If Labour had had its act together, it would have gone much harder for the last year with the line “one rule for them; another for everyone else”, which feeds into so many of the government’s actions and which, alongside “they don’t know what they’re doing”, could form an enduring criticism. While Labour’s toyed with the line, it’s not been repeated often enough to stick in the public’s consciousness. That wouldn’t have happened under Blair and Campbell.
As a result there’s a huge gap into which either party can step and write the political narrative to drive towards 2024. The Tories, as the government, have the greater opportunity because they can reinforce the words with real action; the opposition will always, to an extent, be reactive. But they need more than the managerial approach Sunak set out this week; they need to explain in one or two simple straplines what they’re doing, why it’s fair and why it’ll be beneficial – and then they need their actions to match their words.
Who will succeed? On the one hand, Johnson has never been a model of consistency or disciplined strategic thinking but does have a knack for a memorable phrase; on the other, Starmer and Dodds, while often making valid points, do so in such a way that hardly anyone notices and which don’t tie individual events into a larger picture.
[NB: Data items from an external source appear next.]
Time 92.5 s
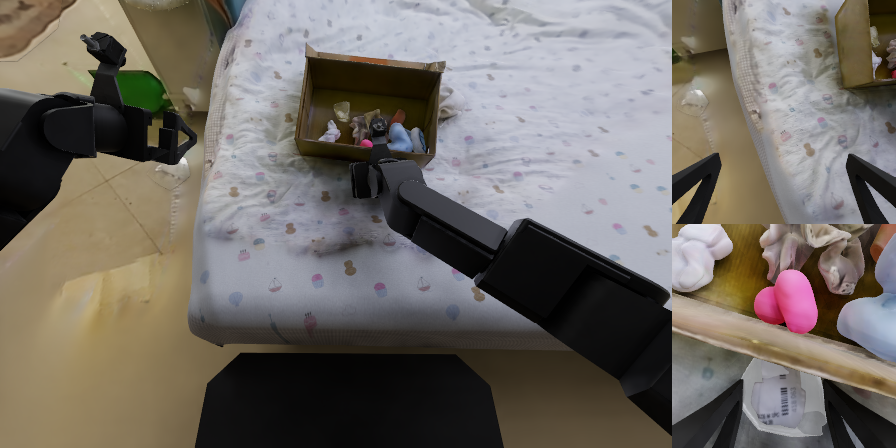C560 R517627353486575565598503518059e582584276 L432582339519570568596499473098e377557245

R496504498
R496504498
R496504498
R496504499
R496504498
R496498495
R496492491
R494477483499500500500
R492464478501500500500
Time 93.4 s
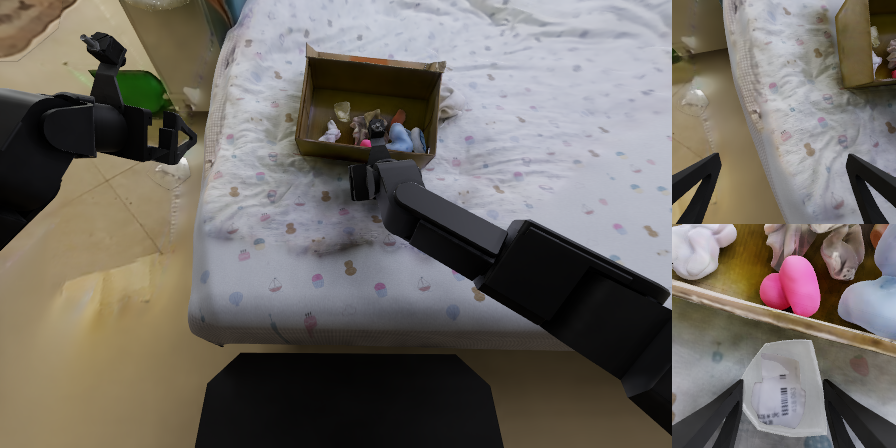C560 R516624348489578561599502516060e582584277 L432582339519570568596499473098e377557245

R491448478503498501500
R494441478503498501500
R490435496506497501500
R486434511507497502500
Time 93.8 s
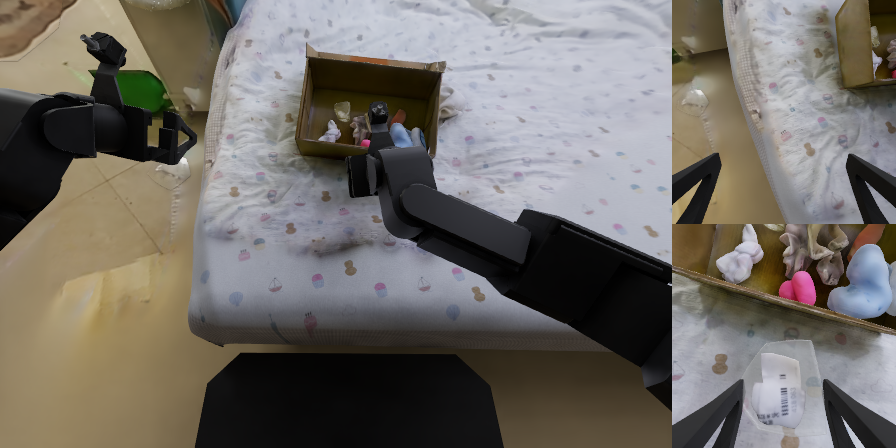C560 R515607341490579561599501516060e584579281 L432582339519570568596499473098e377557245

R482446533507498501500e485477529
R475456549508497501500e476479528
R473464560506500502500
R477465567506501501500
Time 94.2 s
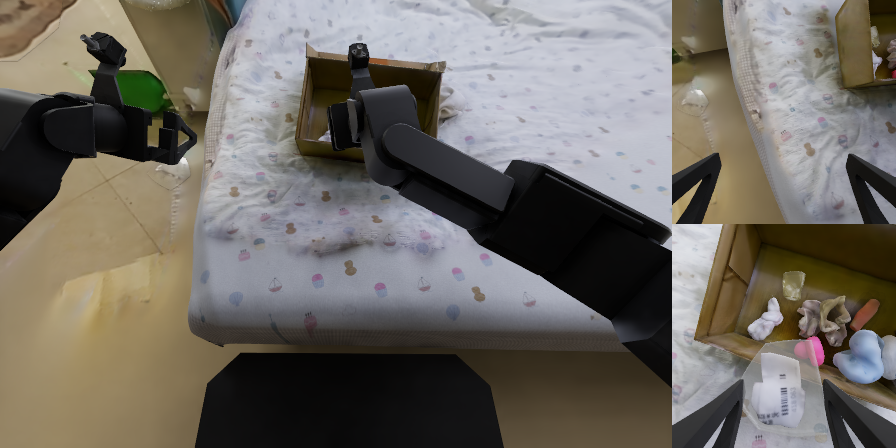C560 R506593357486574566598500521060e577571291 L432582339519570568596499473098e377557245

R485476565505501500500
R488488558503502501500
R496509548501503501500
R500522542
It’s an odd situation: not so much impasse or stalemate as want of trying – or even awareness of the need to try. As such, I find it very hard to make a call on who will set the running. It should naturally be Labour given their opportunities and what’s still a lack of cohesion within the Tories, both as a parliamentary party and as a government (though that’s improved since Cummings left). But with Labour’s current front bench, I don’t think it will be. Which is a problem when polls put you behind by double-digits and the left is restless and agitating.